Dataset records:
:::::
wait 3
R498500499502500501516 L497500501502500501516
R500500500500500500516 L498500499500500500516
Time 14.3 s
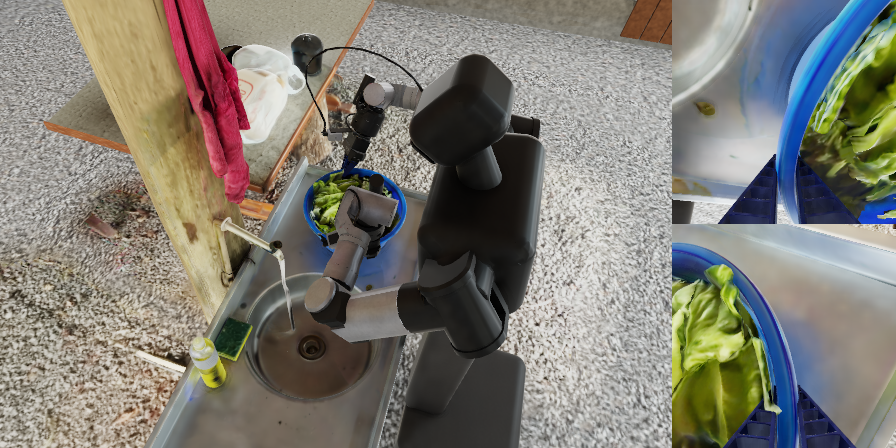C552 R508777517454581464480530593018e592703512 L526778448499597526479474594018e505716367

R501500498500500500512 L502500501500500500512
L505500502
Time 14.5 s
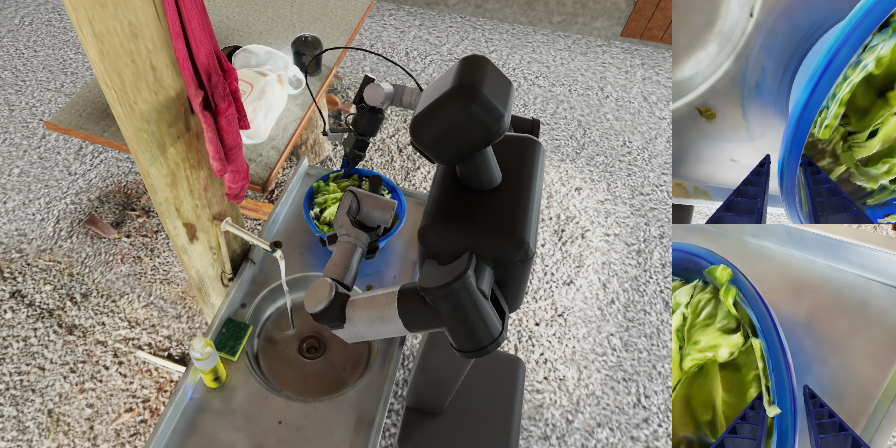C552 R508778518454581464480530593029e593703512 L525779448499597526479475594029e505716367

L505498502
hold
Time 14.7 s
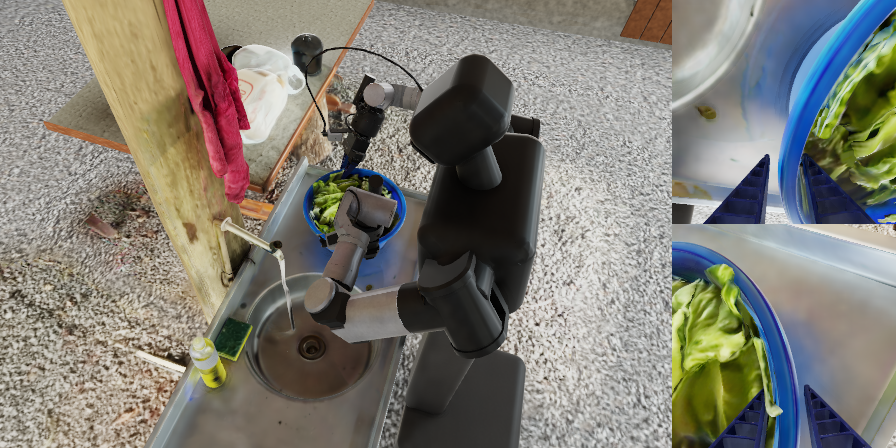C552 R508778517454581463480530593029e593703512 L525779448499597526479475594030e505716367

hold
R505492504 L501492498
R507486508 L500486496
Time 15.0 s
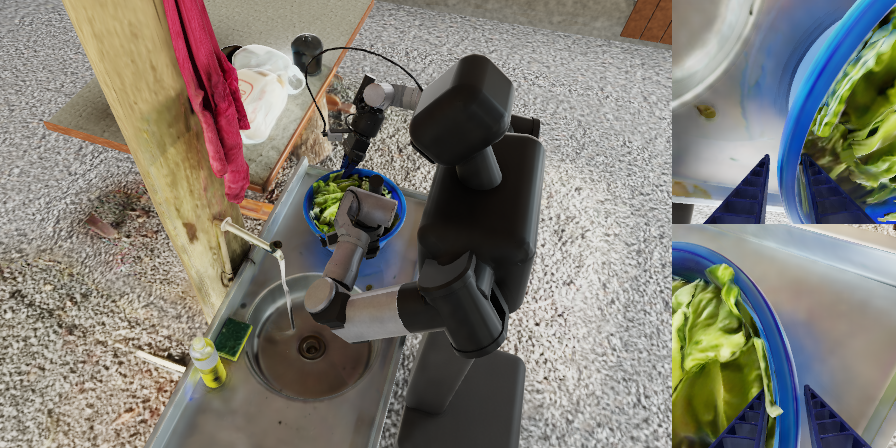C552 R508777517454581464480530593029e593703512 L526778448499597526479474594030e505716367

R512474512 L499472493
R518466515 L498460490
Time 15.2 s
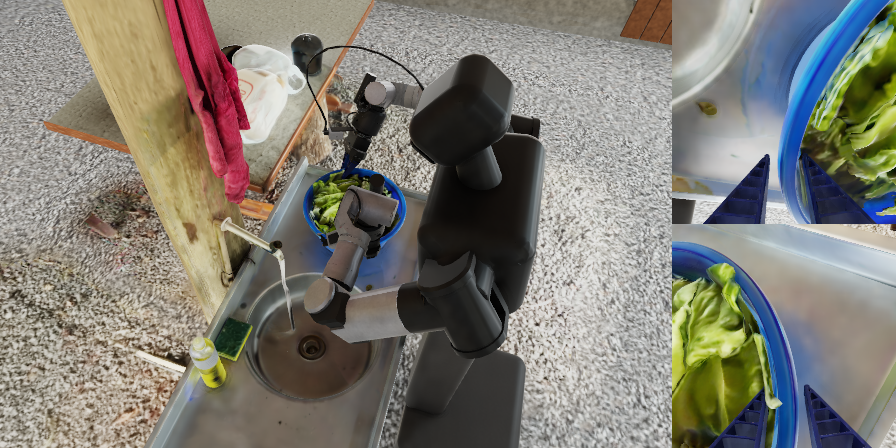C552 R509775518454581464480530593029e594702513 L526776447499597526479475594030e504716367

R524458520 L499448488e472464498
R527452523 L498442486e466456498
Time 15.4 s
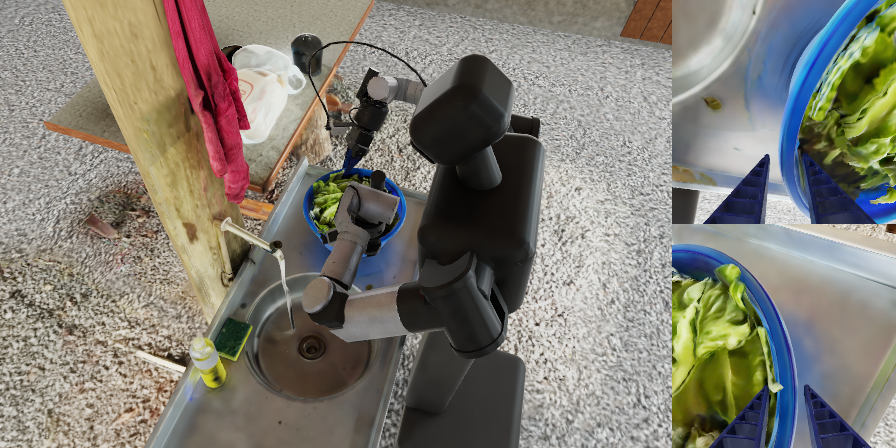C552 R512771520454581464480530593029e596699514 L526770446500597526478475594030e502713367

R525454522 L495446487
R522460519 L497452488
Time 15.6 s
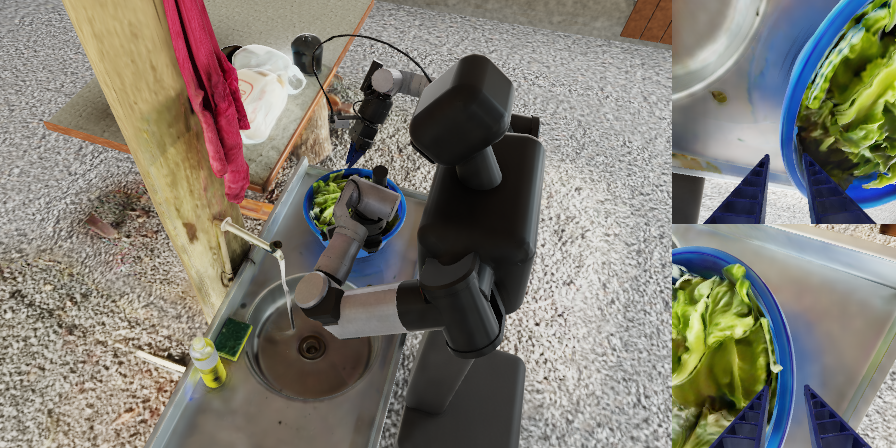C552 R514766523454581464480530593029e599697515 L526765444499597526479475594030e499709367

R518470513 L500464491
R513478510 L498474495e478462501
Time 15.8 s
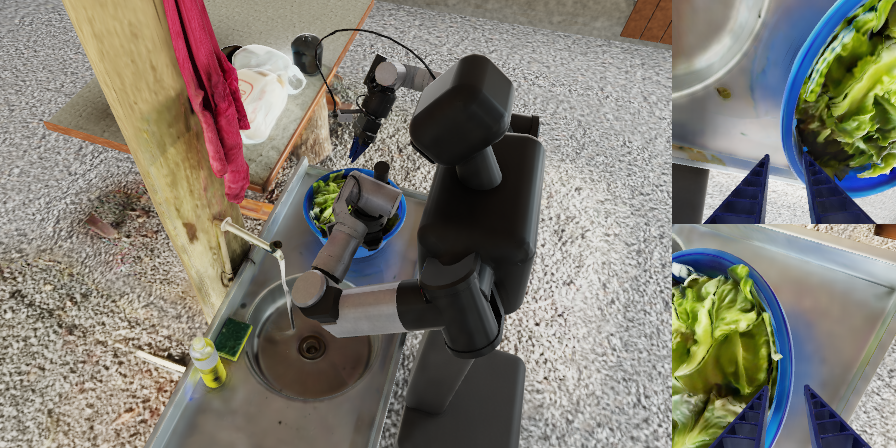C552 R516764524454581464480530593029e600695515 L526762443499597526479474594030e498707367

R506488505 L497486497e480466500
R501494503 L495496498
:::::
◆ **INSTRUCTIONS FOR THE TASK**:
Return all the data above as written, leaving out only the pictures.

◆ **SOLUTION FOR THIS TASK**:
wait 3
R498500499502500501516 L497500501502500501516
R500500500500500500516 L498500499500500500516
Time 14.3 s
C552 R508777517454581464480530593018e592703512 L526778448499597526479474594018e505716367

R501500498500500500512 L502500501500500500512
L505500502
Time 14.5 s
C552 R508778518454581464480530593029e593703512 L525779448499597526479475594029e505716367

L505498502
hold
Time 14.7 s
C552 R508778517454581463480530593029e593703512 L525779448499597526479475594030e505716367

hold
R505492504 L501492498
R507486508 L500486496
Time 15.0 s
C552 R508777517454581464480530593029e593703512 L526778448499597526479474594030e505716367

R512474512 L499472493
R518466515 L498460490
Time 15.2 s
C552 R509775518454581464480530593029e594702513 L526776447499597526479475594030e504716367

R524458520 L499448488e472464498
R527452523 L498442486e466456498
Time 15.4 s
C552 R512771520454581464480530593029e596699514 L526770446500597526478475594030e502713367

R525454522 L495446487
R522460519 L497452488
Time 15.6 s
C552 R514766523454581464480530593029e599697515 L526765444499597526479475594030e499709367

R518470513 L500464491
R513478510 L498474495e478462501
Time 15.8 s
C552 R516764524454581464480530593029e600695515 L526762443499597526479474594030e498707367

R506488505 L497486497e480466500
R501494503 L495496498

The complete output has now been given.